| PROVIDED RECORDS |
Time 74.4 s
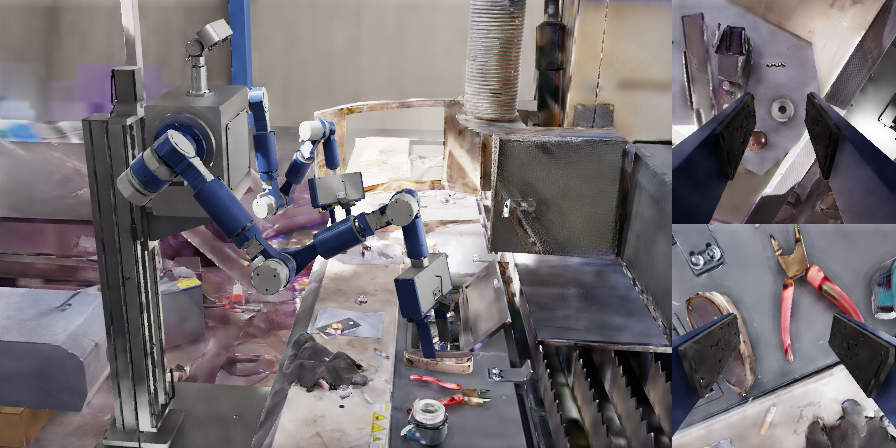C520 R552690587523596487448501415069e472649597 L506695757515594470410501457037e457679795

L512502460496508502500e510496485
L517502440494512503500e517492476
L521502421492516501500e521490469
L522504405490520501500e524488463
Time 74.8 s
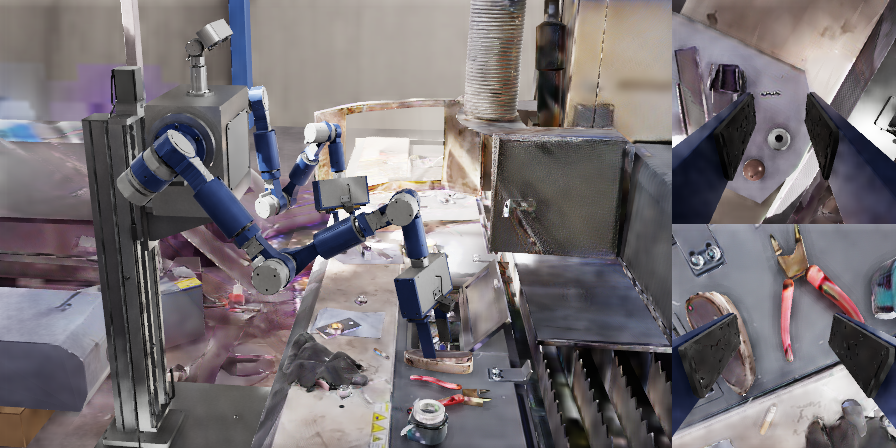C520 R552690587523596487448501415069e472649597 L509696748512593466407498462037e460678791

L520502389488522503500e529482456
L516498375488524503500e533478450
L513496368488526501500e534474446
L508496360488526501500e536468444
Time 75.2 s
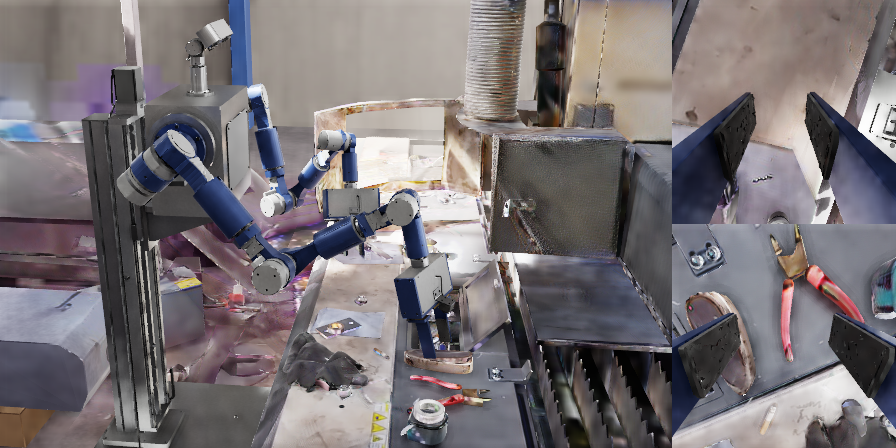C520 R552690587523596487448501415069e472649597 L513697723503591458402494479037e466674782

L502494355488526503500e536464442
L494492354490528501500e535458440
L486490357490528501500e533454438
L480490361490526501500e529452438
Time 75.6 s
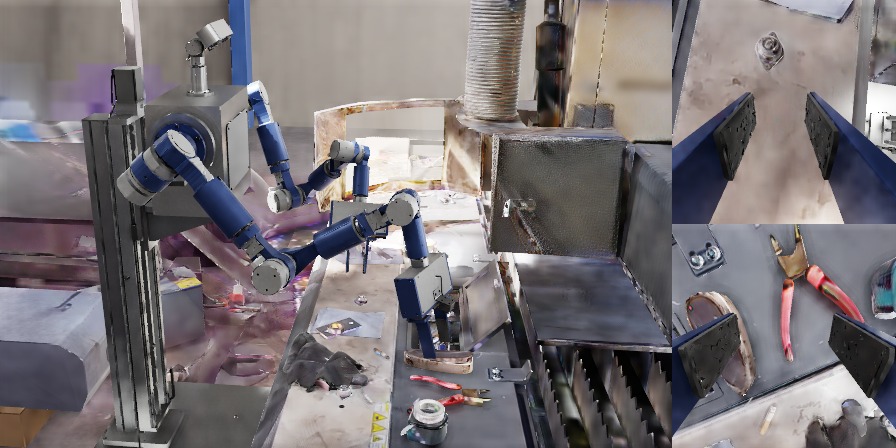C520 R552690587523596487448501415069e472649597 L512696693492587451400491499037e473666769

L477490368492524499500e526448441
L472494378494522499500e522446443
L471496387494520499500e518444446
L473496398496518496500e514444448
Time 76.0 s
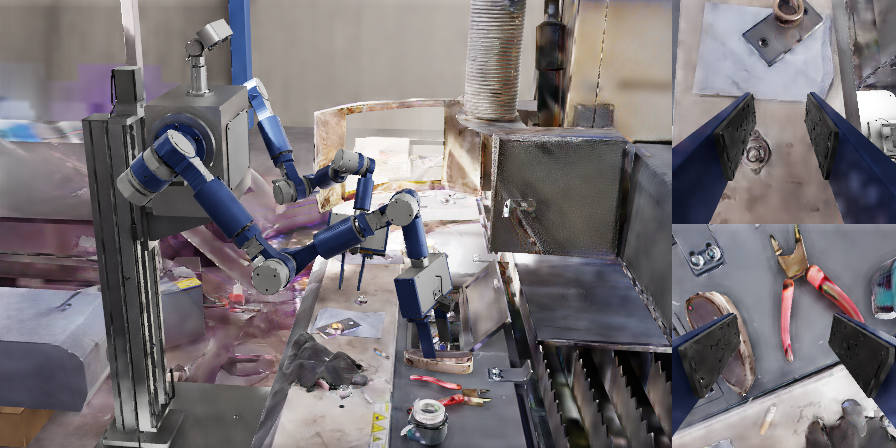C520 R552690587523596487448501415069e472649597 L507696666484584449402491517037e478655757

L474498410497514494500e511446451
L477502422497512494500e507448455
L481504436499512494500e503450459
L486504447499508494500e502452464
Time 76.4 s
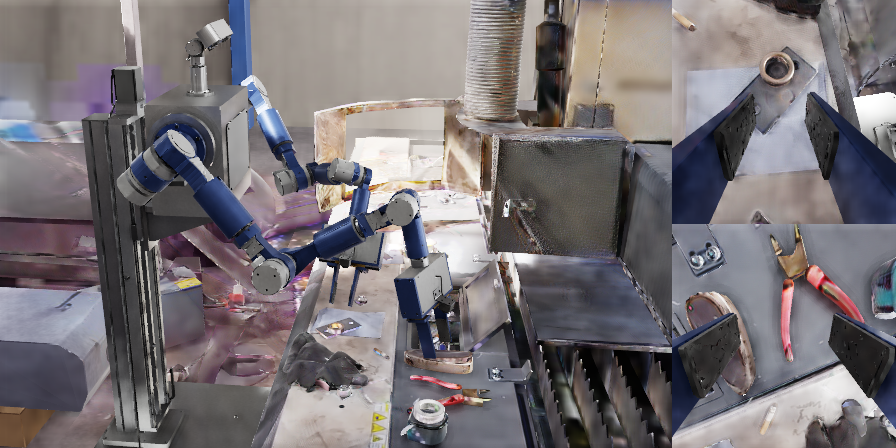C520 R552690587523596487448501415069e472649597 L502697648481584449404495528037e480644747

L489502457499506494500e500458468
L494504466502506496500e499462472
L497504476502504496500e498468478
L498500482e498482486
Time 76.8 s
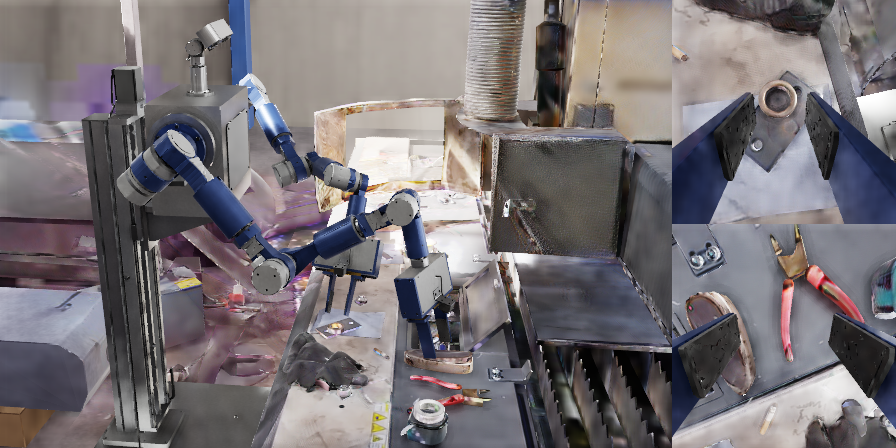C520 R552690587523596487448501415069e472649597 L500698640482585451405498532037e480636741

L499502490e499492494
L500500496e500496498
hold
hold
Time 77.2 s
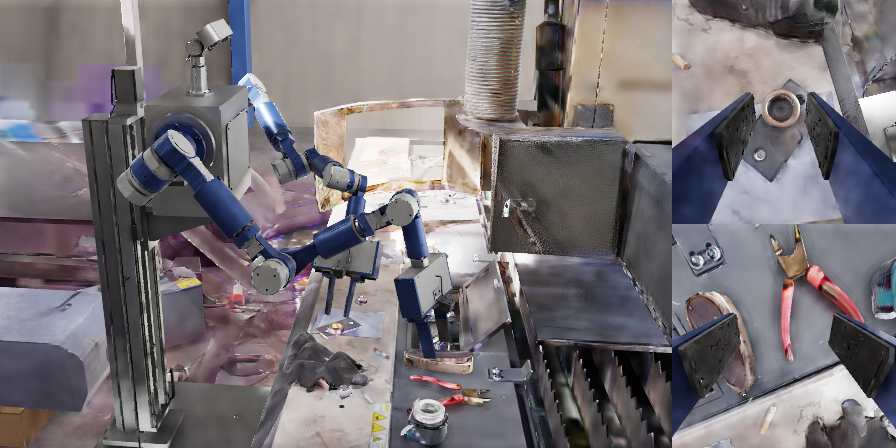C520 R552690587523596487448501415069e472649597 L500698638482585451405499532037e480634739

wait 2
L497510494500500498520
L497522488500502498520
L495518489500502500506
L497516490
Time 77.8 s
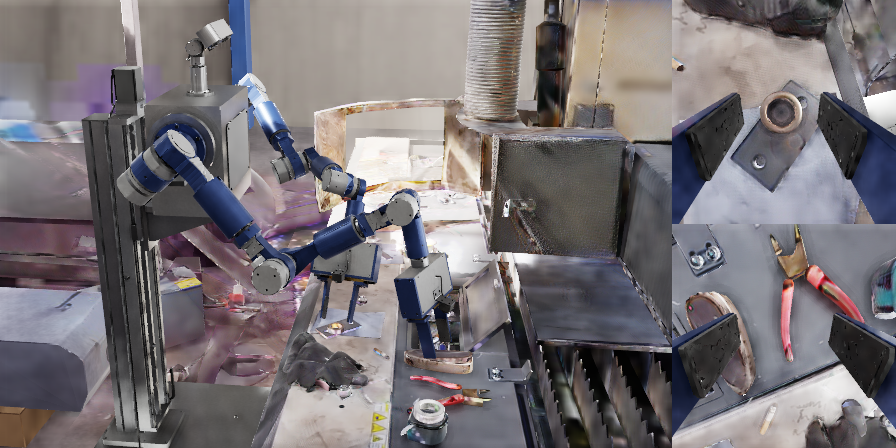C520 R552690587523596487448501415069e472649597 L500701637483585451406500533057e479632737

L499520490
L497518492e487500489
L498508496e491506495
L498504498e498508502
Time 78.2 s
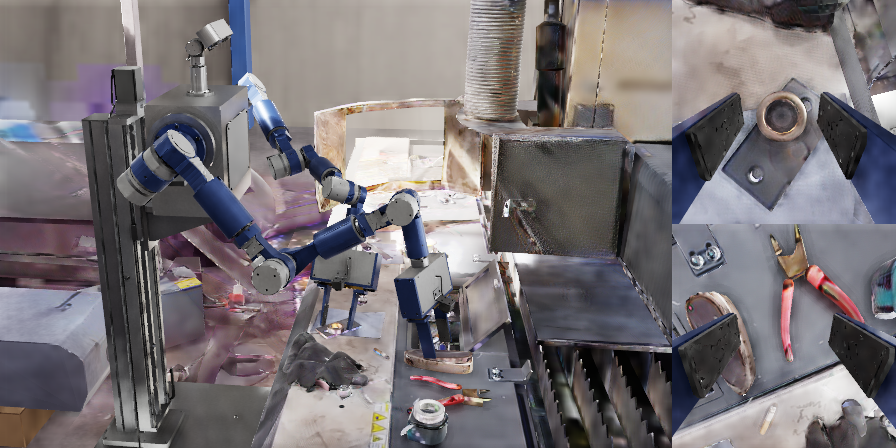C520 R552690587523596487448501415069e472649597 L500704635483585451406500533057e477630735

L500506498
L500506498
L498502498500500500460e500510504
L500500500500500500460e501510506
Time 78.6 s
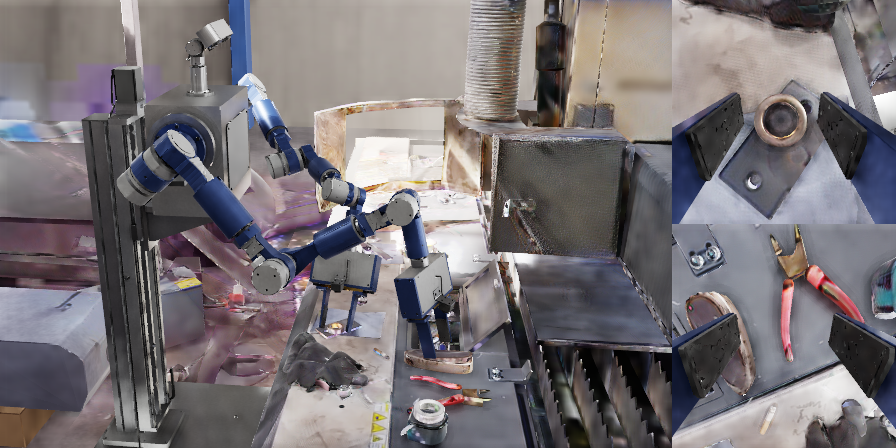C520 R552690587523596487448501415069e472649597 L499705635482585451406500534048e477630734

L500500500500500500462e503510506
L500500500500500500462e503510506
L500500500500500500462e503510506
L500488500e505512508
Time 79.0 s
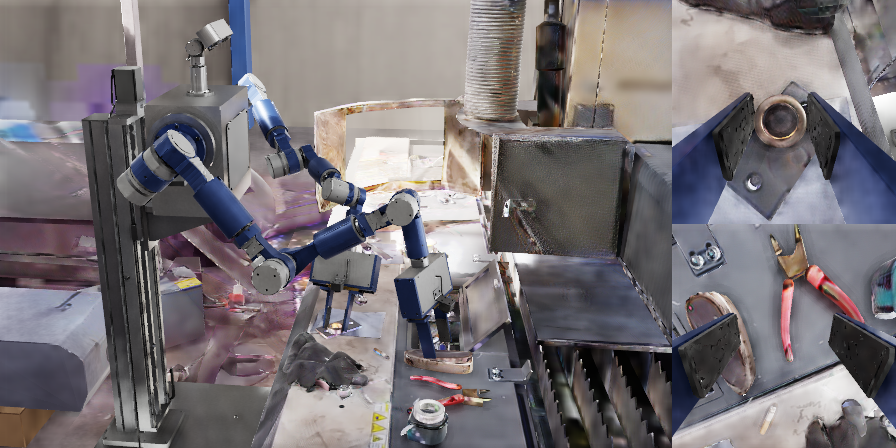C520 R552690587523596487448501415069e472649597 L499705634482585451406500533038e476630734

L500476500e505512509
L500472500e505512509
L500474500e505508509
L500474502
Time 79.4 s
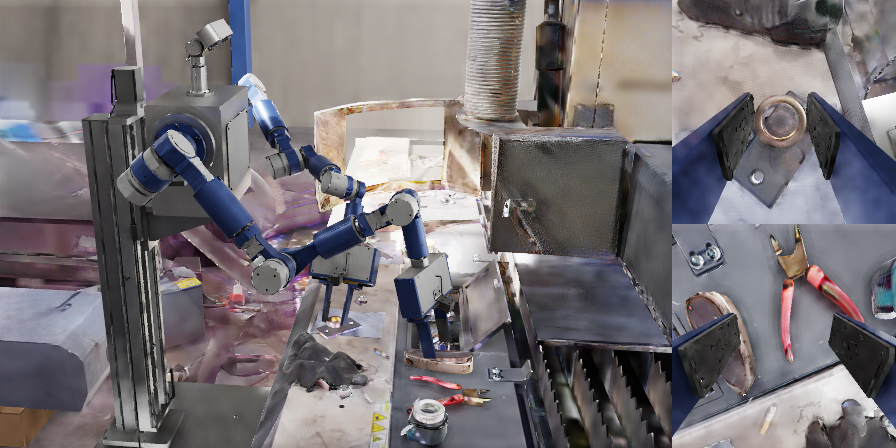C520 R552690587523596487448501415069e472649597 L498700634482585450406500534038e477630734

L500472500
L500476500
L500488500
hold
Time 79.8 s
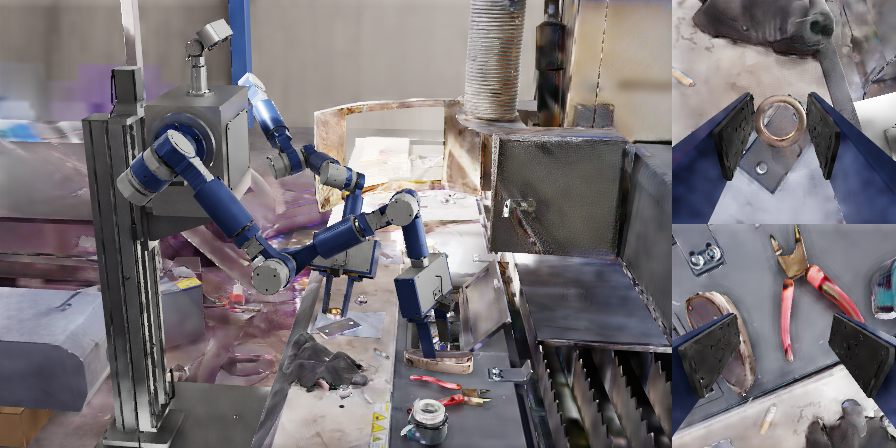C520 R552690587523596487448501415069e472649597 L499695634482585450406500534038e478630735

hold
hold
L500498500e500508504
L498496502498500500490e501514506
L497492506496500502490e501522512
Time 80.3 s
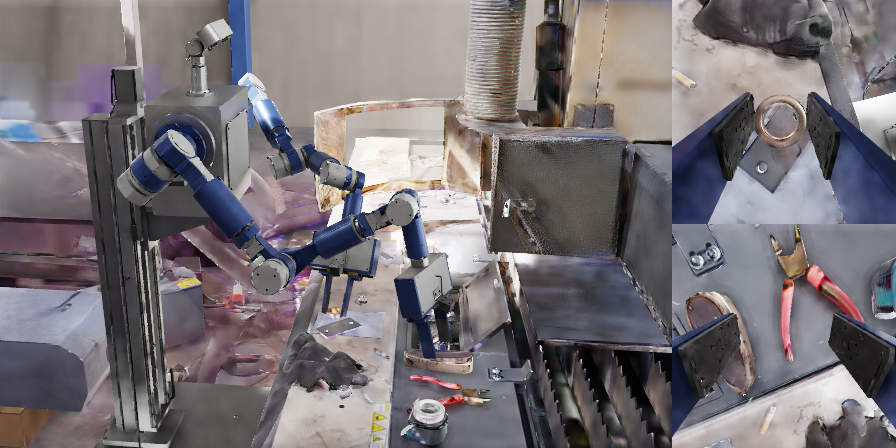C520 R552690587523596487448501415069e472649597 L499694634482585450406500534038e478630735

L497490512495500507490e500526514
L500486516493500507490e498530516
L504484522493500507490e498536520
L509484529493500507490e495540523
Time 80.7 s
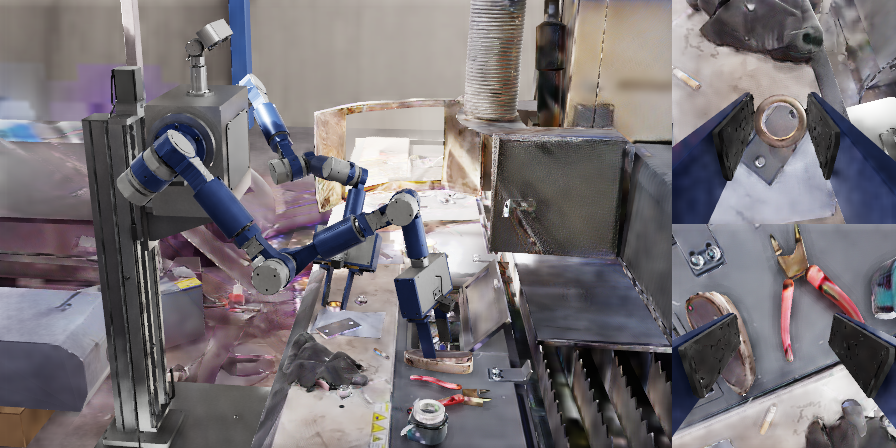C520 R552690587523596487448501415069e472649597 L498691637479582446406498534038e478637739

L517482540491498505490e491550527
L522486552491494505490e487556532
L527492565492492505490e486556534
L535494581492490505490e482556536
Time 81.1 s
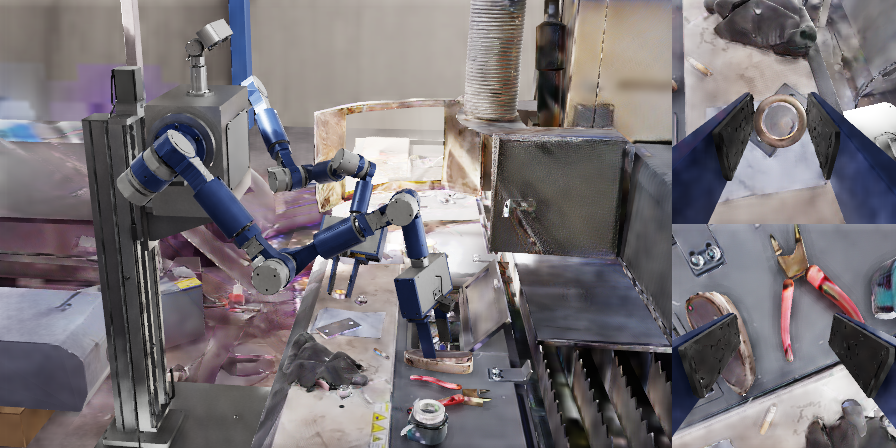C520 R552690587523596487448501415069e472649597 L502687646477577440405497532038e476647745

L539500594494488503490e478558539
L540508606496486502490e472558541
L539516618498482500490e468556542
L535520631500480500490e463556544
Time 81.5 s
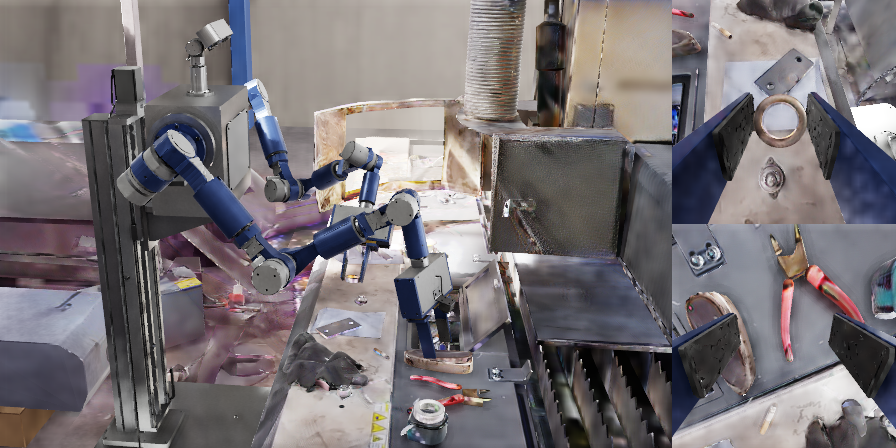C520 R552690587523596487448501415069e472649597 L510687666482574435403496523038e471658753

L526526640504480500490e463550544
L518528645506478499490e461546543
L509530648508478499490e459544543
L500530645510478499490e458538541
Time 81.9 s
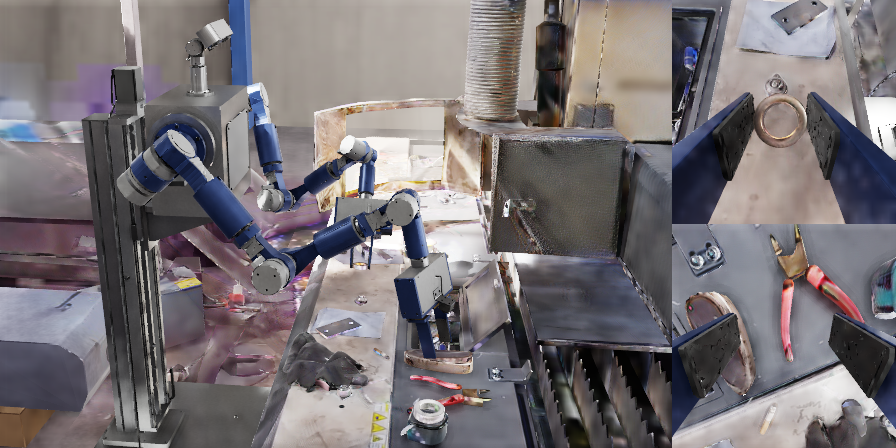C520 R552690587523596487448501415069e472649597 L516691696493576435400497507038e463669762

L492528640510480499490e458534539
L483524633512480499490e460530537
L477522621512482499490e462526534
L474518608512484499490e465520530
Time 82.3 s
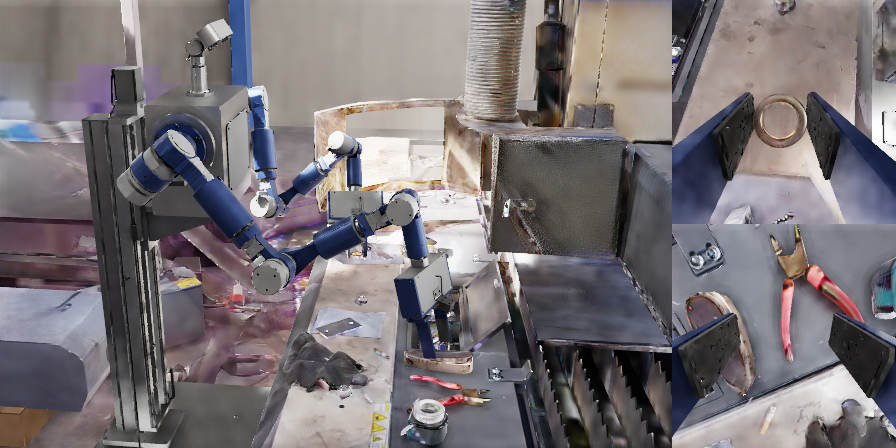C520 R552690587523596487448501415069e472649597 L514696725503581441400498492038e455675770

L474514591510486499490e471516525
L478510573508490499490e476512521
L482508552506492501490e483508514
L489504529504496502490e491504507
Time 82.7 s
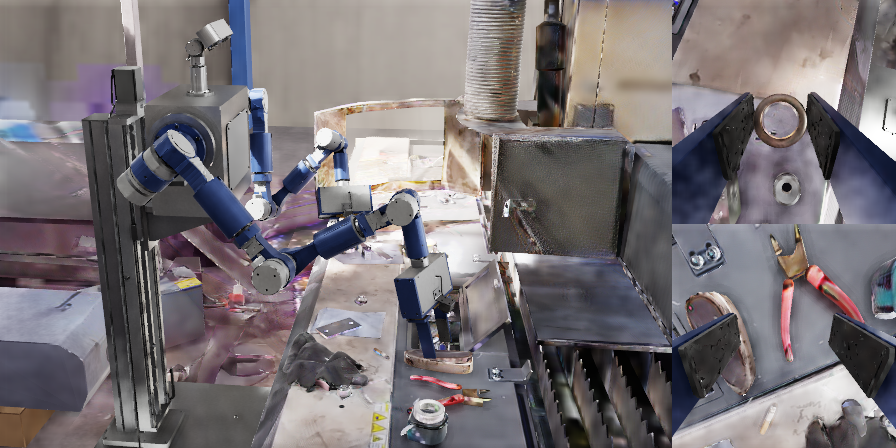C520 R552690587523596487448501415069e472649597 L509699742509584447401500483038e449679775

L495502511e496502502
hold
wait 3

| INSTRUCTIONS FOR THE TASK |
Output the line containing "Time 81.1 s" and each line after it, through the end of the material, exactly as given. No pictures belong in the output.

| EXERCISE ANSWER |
Time 81.1 s
C520 R552690587523596487448501415069e472649597 L502687646477577440405497532038e476647745

L539500594494488503490e478558539
L540508606496486502490e472558541
L539516618498482500490e468556542
L535520631500480500490e463556544
Time 81.5 s
C520 R552690587523596487448501415069e472649597 L510687666482574435403496523038e471658753

L526526640504480500490e463550544
L518528645506478499490e461546543
L509530648508478499490e459544543
L500530645510478499490e458538541
Time 81.9 s
C520 R552690587523596487448501415069e472649597 L516691696493576435400497507038e463669762

L492528640510480499490e458534539
L483524633512480499490e460530537
L477522621512482499490e462526534
L474518608512484499490e465520530
Time 82.3 s
C520 R552690587523596487448501415069e472649597 L514696725503581441400498492038e455675770

L474514591510486499490e471516525
L478510573508490499490e476512521
L482508552506492501490e483508514
L489504529504496502490e491504507
Time 82.7 s
C520 R552690587523596487448501415069e472649597 L509699742509584447401500483038e449679775

L495502511e496502502
hold
wait 3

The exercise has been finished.